FZ Jülich, a BioExcel partner, is using CPMD, a leading QM/MM software package, to understand more about how Parkinson’s disease develops.
Parkinson’s disease (PD) is a devastating disorder, affecting a growing number of people worldwide, due to the overall aging of the human population. The disease is known for its typical motor problems (tremor, muscular rigidity, postural instability, and difficulty in initiating movements), although it is also characterized by several other non-motor symptoms that can be highly debilitating. In the brain, the cells that produce dopamine are mostly affected, resulting in deficient stimulation of brain regions responsible for motor control.
Can a single protein shed light into Parkinson’s disease?
When researchers study the brains of individuals who had PD, they find the accumulation of protein clumps made of a protein known as alpha-synuclein. This happens for reasons we do not fully understand, although in a small percentage of Parkinson’s cases, genetic alterations can be found in the gene.
Alpha-synuclein was first associated with PD almost 20 years ago, but we are still in the early days of understanding the mechanisms by which the protein causes disease.

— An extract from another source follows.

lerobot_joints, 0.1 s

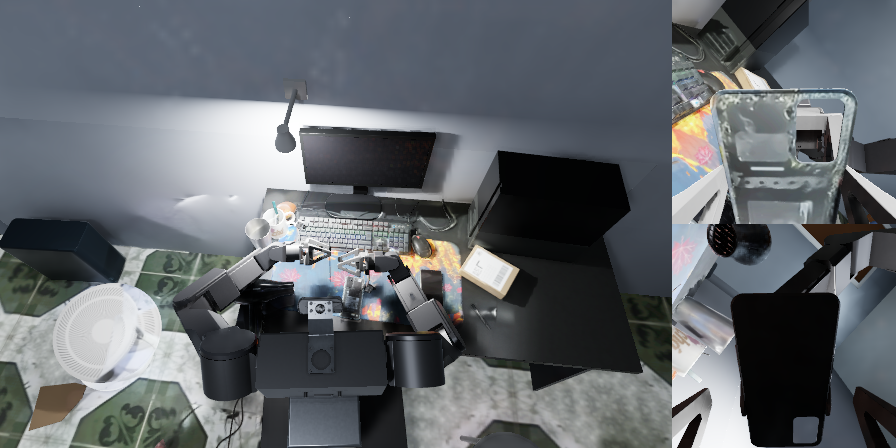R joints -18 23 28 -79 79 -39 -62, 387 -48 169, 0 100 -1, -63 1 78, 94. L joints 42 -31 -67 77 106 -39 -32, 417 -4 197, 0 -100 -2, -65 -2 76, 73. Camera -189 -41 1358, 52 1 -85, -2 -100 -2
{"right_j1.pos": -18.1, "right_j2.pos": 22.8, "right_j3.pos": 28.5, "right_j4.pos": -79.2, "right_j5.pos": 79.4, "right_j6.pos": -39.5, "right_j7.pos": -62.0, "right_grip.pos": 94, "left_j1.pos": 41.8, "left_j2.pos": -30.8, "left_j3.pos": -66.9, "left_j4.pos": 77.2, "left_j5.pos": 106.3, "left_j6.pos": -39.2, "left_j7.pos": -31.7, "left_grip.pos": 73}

The Institute of Computational Biomedicine IAS-5/INM-9 in Forschungszentrum Jülich, one of the main BioExcel partners, in a trilateral collaboration between the University Medical Center of Goettingen, the Max Planck Laboratory for Structural Biology, Chemistry and Molecular Biophysics and the IIDEFAR Institute in Rosario, cast new light on how the protein works and on the interplay between environmental and intrinsic factors contributing to AS aggregation.
The laboratory of Prof. Tiago Outeiro (Goettingen) discovered that the unique combination of the neurodegeneration-related metal copper and the pathological H50Q alpha-synuclein mutation (found in some patients with PD) induces a significant alteration in the propensity of alpha-synuclein to clump. Then, the molecular rationale of the interaction between H50 and copper atoms was provided by the integration of structural data obtained in the laboratory of Prof. Claudio Fernandez in Rosario, with simulations from Prof. Paolo Carloni’s team in Jülich.
The study demonstrates that interdisciplinary collaboration can indeed bring important insight into disease mechanisms.
The majority of PD cases are sporadic, and environmental factors, such as metal exposure, are thought to play an important role in the disease.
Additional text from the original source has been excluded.